Entre otros puntos, cuestionó la falta de intervención efectiva del Comité de Acreedores, formuló observaciones sobre el funcionamiento de la sindicatura plural y objetó la valuación utilizada para fijar el precio base de los activos.
Fuentes cercanas al grupo empresario habían señalado a Ámbito que el objetivo era impulsar una solución integral para la cooperativa. "Hoy el principal atractivo económico es la marca, pero el desafío es preservar una estructura productiva que permita sostener el negocio en el tiempo. La intención es mantener integrada la operación y no limitarse a la adquisición de activos aislados", explicaron.
Qué cambió ahora
Hasta ahora, ninguno de esos cuestionamientos había sido analizado. El juez Gelcich rechazó el recurso sin ingresar al fondo del planteo al considerar que la presentación tenía un defecto formal vinculado con la firma de Gustavo Scaglione.
Ahora, la Cámara revocó esa decisión. Los camaristas entendieron que el recurso no debió ser rechazado por una cuestión formal, ya que tanto Scaglione como el abogado patrocinante acreditaron correctamente la representación de Fidulac. Por ese motivo, resolvieron habilitar la apelación para que los cuestionamientos puedan ser tratados.

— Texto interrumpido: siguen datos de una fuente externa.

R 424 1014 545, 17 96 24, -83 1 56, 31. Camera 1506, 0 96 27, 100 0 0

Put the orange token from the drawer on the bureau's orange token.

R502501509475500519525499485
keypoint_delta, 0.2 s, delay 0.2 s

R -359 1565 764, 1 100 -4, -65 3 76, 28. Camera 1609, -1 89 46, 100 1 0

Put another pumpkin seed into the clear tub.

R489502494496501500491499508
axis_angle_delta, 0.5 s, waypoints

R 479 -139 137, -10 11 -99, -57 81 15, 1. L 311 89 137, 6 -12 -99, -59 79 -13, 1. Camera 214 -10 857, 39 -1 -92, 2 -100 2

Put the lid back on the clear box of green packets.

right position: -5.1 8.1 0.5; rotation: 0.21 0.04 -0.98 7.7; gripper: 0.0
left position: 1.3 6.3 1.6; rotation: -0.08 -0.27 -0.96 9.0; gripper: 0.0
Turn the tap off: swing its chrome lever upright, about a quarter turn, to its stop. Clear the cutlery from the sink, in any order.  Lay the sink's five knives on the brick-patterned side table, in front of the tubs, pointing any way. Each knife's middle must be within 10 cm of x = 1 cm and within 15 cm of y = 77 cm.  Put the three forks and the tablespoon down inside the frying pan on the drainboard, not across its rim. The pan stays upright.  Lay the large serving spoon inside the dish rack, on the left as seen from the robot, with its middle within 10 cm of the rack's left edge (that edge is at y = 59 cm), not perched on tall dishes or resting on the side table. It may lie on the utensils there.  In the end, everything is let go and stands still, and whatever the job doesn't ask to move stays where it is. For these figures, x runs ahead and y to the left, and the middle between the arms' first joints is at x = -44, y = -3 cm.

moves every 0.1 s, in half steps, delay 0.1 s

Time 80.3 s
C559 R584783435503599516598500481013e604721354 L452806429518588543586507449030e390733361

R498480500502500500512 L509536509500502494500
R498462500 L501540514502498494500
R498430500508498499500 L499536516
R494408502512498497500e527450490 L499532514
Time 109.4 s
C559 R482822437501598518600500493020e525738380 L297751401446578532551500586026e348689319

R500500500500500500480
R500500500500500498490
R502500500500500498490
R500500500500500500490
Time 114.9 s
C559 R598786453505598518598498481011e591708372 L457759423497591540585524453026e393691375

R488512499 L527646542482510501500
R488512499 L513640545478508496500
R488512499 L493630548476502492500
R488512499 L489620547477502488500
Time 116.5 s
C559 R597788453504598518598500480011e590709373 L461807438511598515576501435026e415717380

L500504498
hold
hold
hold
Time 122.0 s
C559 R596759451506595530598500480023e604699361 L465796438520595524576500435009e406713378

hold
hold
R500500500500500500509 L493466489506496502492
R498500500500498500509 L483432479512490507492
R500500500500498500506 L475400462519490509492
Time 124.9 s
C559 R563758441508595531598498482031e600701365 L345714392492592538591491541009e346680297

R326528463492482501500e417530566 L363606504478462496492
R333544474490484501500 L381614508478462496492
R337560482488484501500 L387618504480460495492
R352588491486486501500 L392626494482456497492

Además, el tribunal consideró que la resolución que aprobó el pliego de licitación tiene una importancia decisiva porque fija los valores y el mecanismo de venta de los activos de SanCor, una decisión que podría generar consecuencias irreversibles para el futuro de la empresa.

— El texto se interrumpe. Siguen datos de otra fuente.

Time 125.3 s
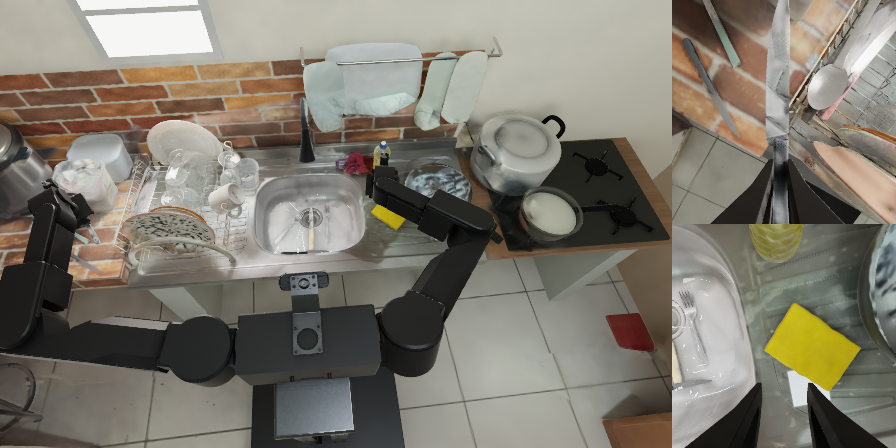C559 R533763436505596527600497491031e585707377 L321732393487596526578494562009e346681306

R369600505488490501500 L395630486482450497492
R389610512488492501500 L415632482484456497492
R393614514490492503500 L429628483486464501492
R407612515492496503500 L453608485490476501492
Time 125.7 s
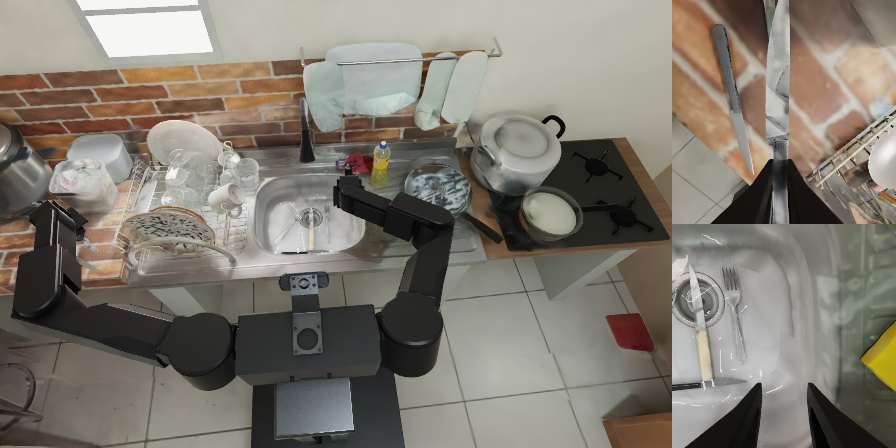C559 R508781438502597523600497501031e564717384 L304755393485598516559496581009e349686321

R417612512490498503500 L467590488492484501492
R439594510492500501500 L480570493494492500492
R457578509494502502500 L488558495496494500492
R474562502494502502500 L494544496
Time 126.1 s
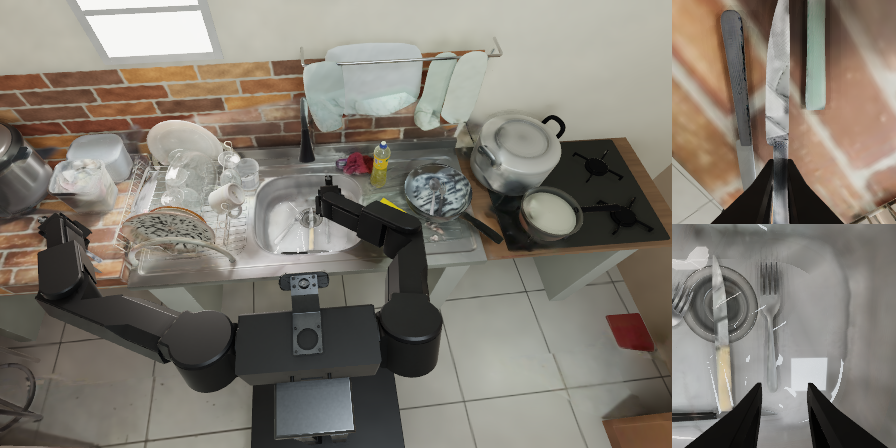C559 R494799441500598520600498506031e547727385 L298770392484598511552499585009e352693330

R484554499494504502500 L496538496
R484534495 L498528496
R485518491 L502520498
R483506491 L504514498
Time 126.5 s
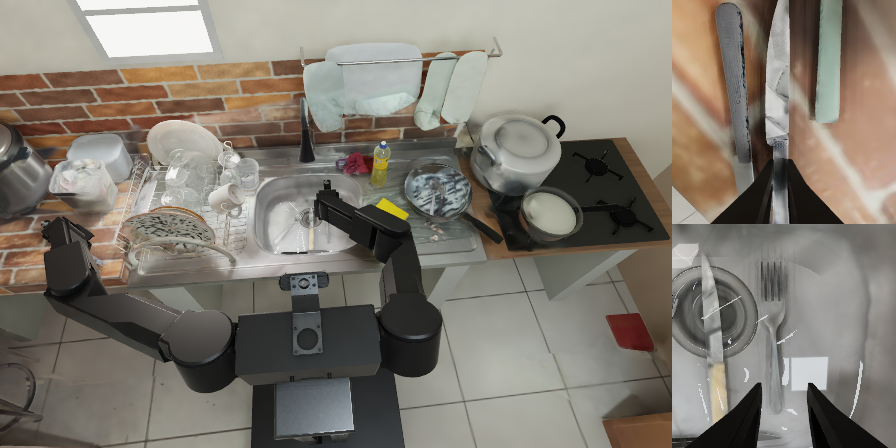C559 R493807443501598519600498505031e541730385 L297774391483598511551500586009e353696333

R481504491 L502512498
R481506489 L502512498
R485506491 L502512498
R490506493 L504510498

En consecuencia, hizo lugar al recurso de queja de Fidulac, concedió la apelación con efecto suspensivo y ordenó que el expediente sea elevado para revisar la resolución dictada por el juez de primera instancia.
Qué puede pasar ahora
La Cámara todavía no resolvió si los cuestionamientos de Fidulac son fundados. Lo que decidió fue que deben ser analizados antes de continuar con la liquidación de la cooperativa. Eso implica que, por el momento, la licitación de los activos queda suspendida mientras el tribunal revisa si el procedimiento aprobado por el juez Gelcich se ajusta a la Ley de Concursos y Quiebras o si corresponde introducir modificaciones.
La definición será clave para el futuro de SanCor, cuyos activos fueron valuados por la Justicia en u$s52,1 millones, de los cuales u$s24,7 millones corresponden a las marcas y otros bienes intangibles, y sobre los que existe interés de distintos grupos empresarios.